I recently read that if my writing doesn't keep me awake at night, it won't keep you awake during the day. At times, my desire
to write about grief approaches mania, or to quote author Annie Dillard: Writers do little else but sit in small rooms
recalling the real world. Both of these thoughts about writing are true for me. I have lost many hours of sleep writing
for this grief web site and I have spent countless hours alone in a small room recalling the real world of grief.
I started writing about grief in March 2006, two months after my mother died. Looking back, I'm not sure how I did it, but
I am glad that I began writing so soon after her death. I could not have captured the raw pain of new grief if I had waited.

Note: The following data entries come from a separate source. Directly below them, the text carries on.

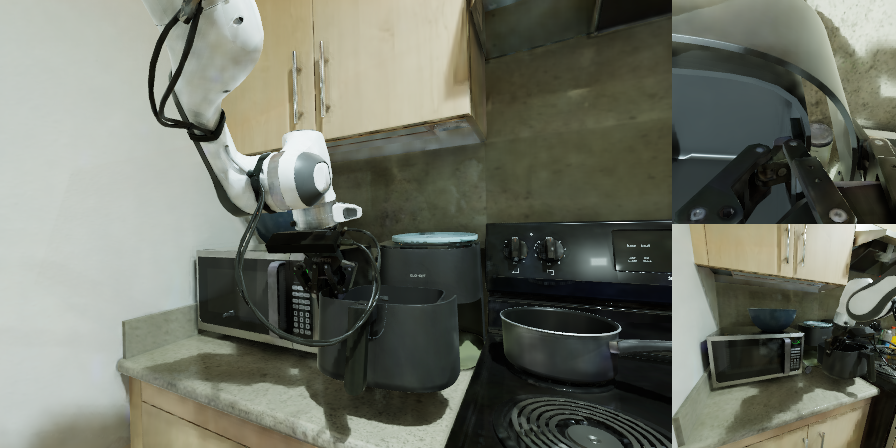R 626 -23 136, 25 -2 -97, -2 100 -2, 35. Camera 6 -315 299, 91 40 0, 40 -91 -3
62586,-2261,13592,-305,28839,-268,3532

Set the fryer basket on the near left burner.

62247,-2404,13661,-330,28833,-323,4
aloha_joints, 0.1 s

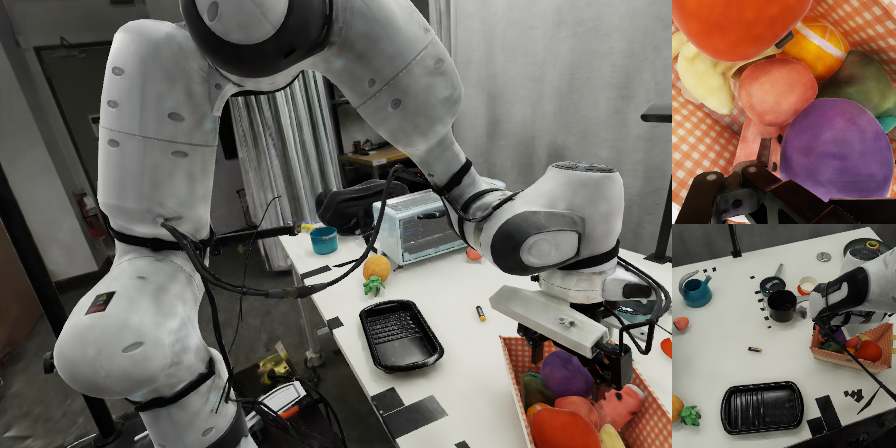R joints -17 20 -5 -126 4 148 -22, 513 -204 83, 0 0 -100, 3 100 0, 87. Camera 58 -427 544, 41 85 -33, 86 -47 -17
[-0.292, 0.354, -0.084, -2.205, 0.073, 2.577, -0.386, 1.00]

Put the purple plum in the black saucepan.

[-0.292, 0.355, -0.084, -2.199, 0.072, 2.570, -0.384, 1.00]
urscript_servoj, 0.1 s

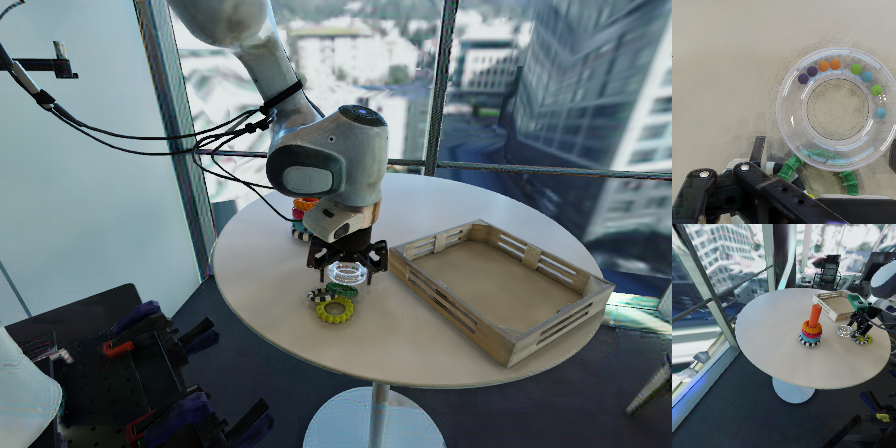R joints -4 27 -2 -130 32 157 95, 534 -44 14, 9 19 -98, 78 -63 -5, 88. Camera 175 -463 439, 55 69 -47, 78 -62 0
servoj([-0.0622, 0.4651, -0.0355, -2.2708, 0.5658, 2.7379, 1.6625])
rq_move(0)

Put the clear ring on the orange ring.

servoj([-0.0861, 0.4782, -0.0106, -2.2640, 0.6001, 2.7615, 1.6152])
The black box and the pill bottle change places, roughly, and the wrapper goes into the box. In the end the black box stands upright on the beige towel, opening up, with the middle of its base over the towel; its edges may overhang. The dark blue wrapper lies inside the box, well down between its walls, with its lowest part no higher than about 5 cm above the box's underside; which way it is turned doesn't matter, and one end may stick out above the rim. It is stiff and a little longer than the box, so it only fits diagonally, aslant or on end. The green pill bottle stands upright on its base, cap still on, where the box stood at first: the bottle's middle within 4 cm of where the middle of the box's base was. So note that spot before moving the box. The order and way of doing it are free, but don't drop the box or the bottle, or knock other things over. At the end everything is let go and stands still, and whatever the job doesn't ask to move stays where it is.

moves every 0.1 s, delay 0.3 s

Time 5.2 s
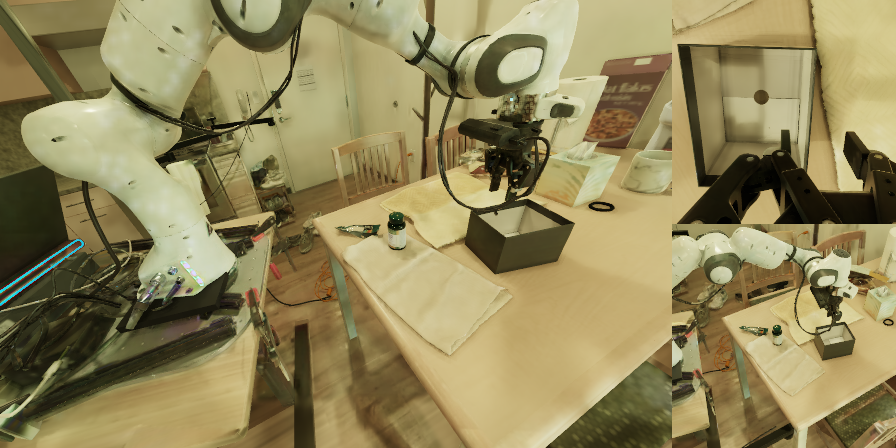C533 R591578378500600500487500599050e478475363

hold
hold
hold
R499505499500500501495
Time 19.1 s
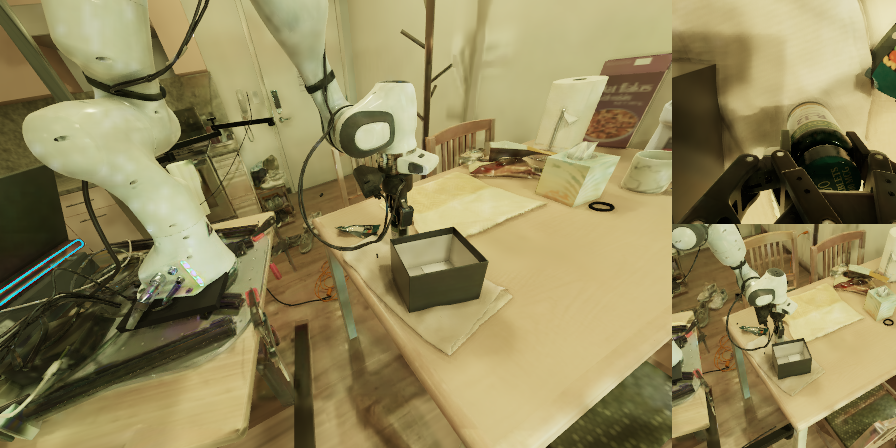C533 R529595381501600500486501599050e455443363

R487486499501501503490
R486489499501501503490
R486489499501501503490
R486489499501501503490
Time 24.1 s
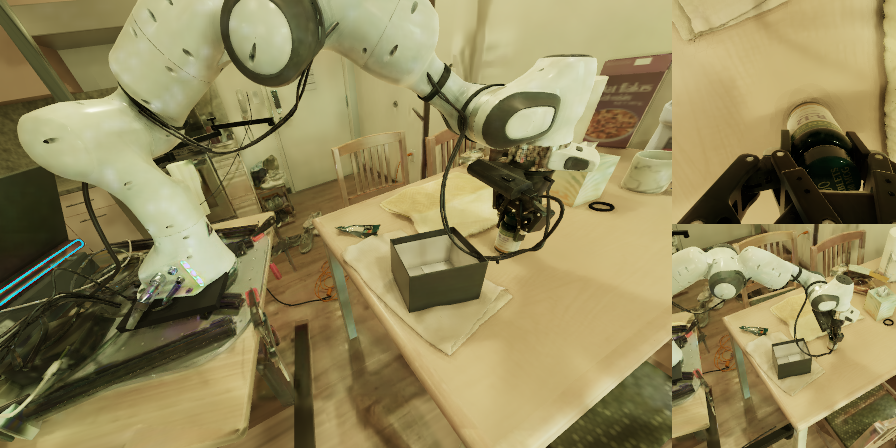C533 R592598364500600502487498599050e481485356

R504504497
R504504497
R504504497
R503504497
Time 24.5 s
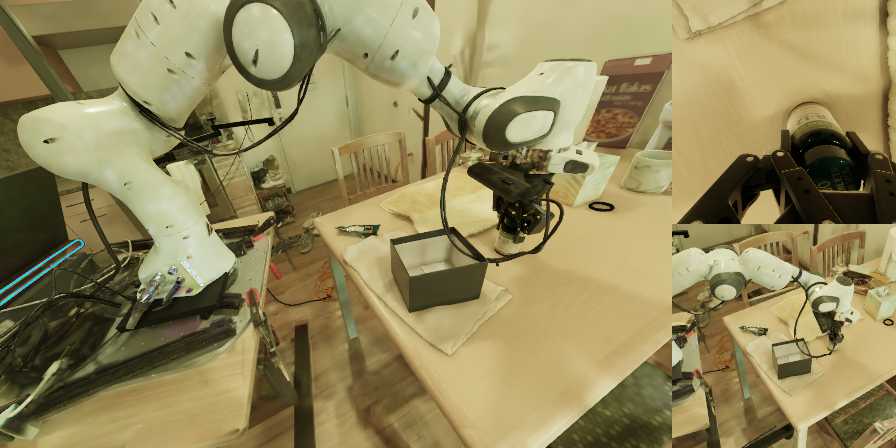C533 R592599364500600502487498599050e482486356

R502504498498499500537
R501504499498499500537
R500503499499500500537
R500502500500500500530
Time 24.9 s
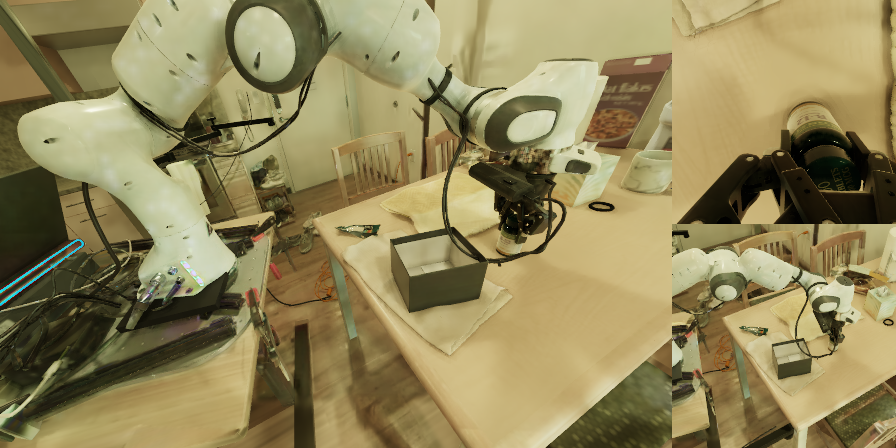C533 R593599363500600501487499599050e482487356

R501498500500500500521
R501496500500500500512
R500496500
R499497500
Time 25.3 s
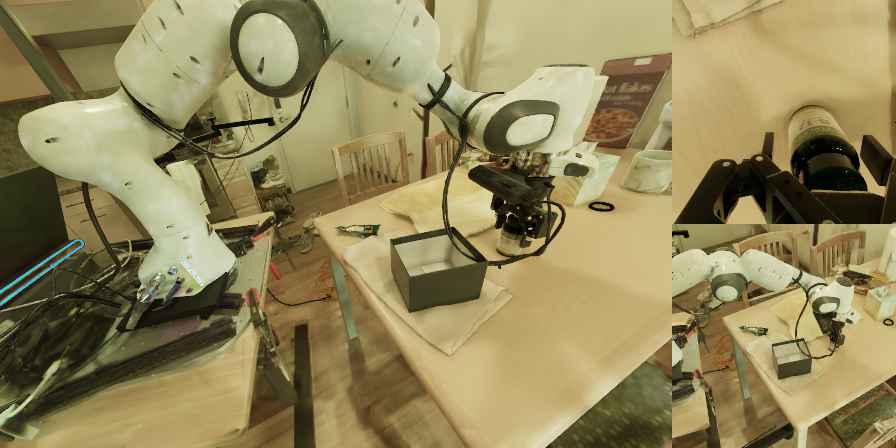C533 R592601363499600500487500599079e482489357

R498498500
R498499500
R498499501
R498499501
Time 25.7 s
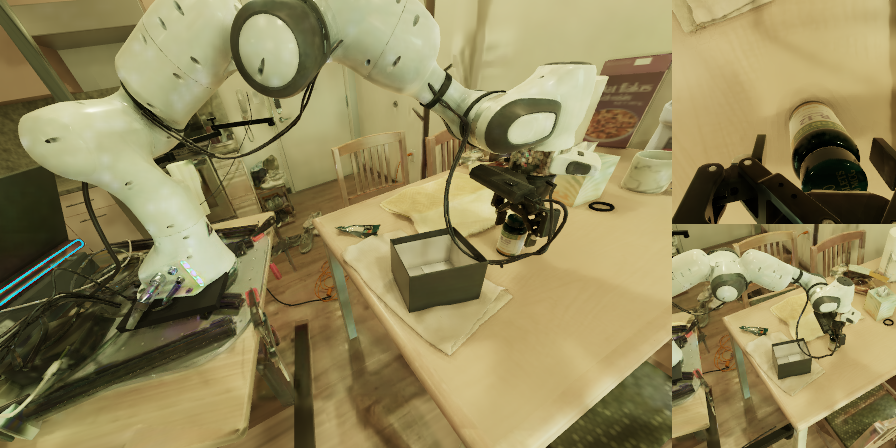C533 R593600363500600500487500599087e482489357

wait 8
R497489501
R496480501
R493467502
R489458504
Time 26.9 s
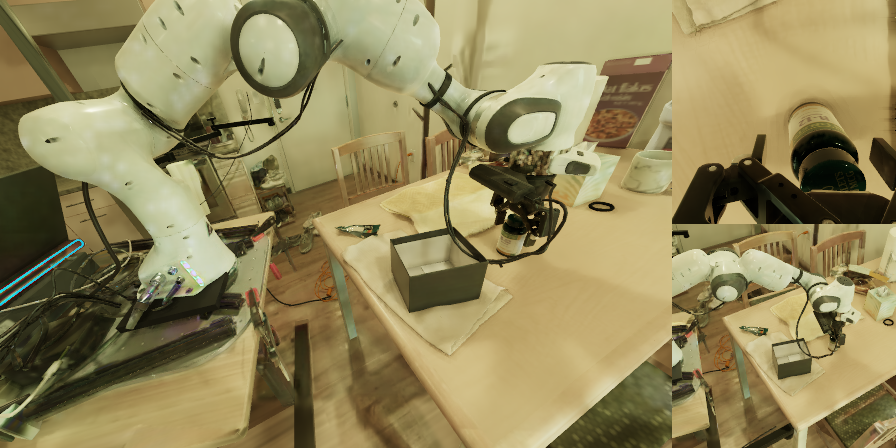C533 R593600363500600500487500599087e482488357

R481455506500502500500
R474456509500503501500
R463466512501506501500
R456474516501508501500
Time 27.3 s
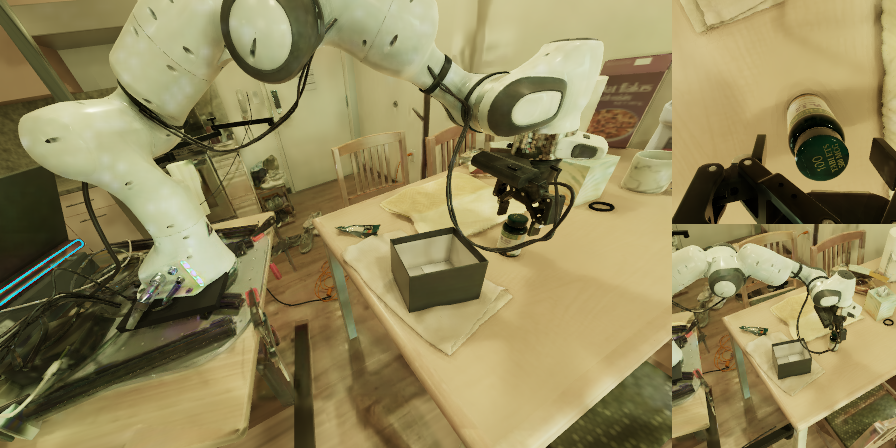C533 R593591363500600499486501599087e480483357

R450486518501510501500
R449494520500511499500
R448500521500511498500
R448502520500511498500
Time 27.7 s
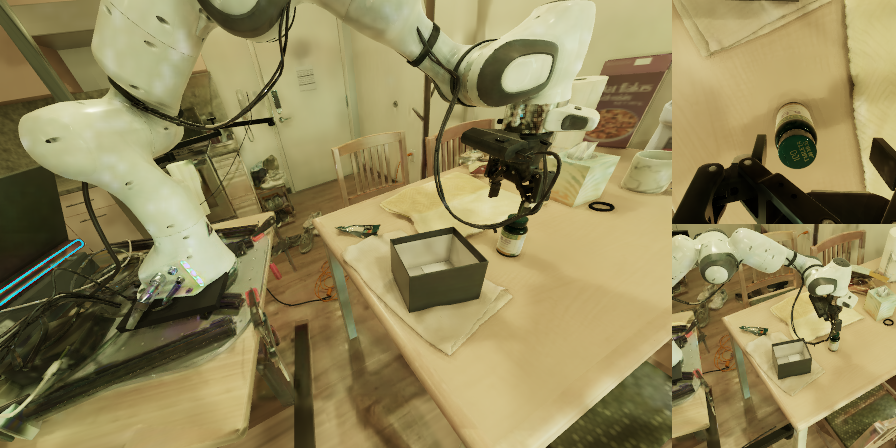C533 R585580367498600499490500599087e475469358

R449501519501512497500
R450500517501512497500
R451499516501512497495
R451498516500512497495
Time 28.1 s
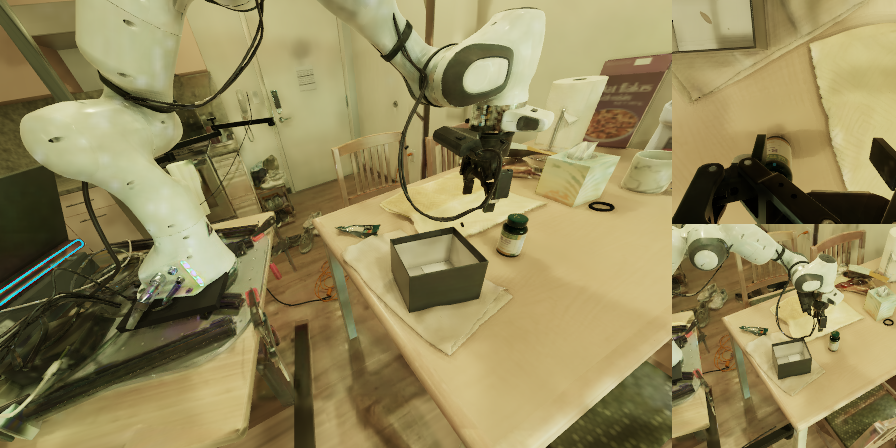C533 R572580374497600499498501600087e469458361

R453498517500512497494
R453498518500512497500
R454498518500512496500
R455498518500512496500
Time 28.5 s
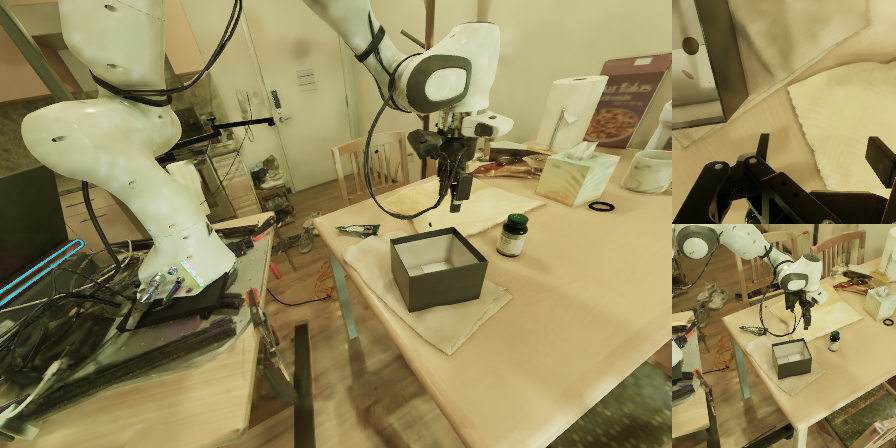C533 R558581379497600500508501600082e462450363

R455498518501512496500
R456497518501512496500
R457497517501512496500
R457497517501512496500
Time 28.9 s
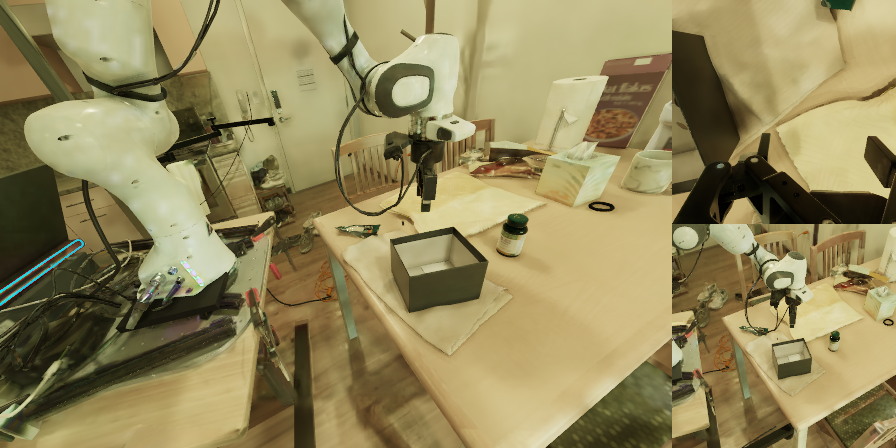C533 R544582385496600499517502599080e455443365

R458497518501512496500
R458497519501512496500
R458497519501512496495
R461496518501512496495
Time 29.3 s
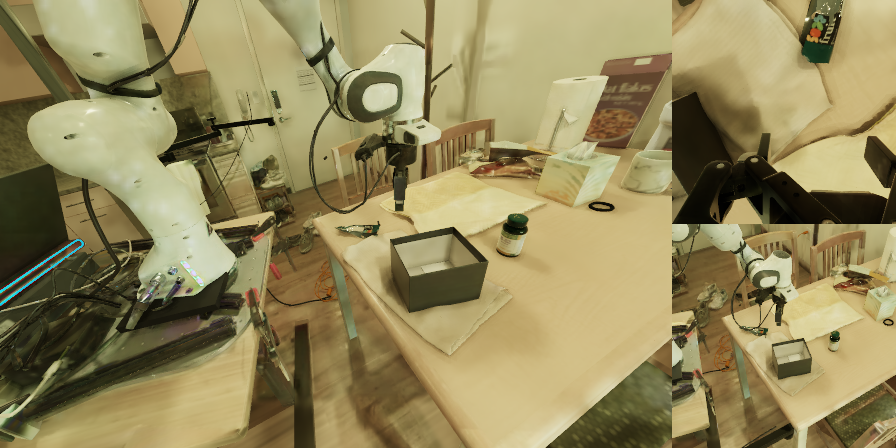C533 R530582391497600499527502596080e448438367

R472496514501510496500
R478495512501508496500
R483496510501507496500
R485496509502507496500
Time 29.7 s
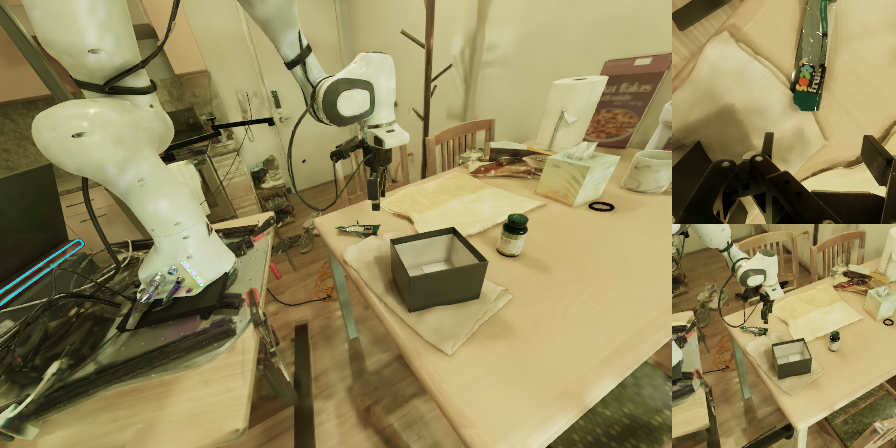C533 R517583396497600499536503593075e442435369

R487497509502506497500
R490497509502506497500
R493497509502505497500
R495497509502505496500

I had to write as I was experiencing it.
I believe my writing reflects a natural evolution--first the pain, then
the well meaning, but unhelpful, things people say to grievers, followed by how to help others. I had to experience the first
Christmas without my mother before I could write about grief during the holiday season. I was sorting through some pictures
and found a photo of a beloved cat. I added the pet loss section because I remember the intense grief I felt when my
dear old friend died. The pages of this site were created one by one, over time, as I grappled with the emotions of my grief.
I've tried, most of all, to write with honesty and compassion.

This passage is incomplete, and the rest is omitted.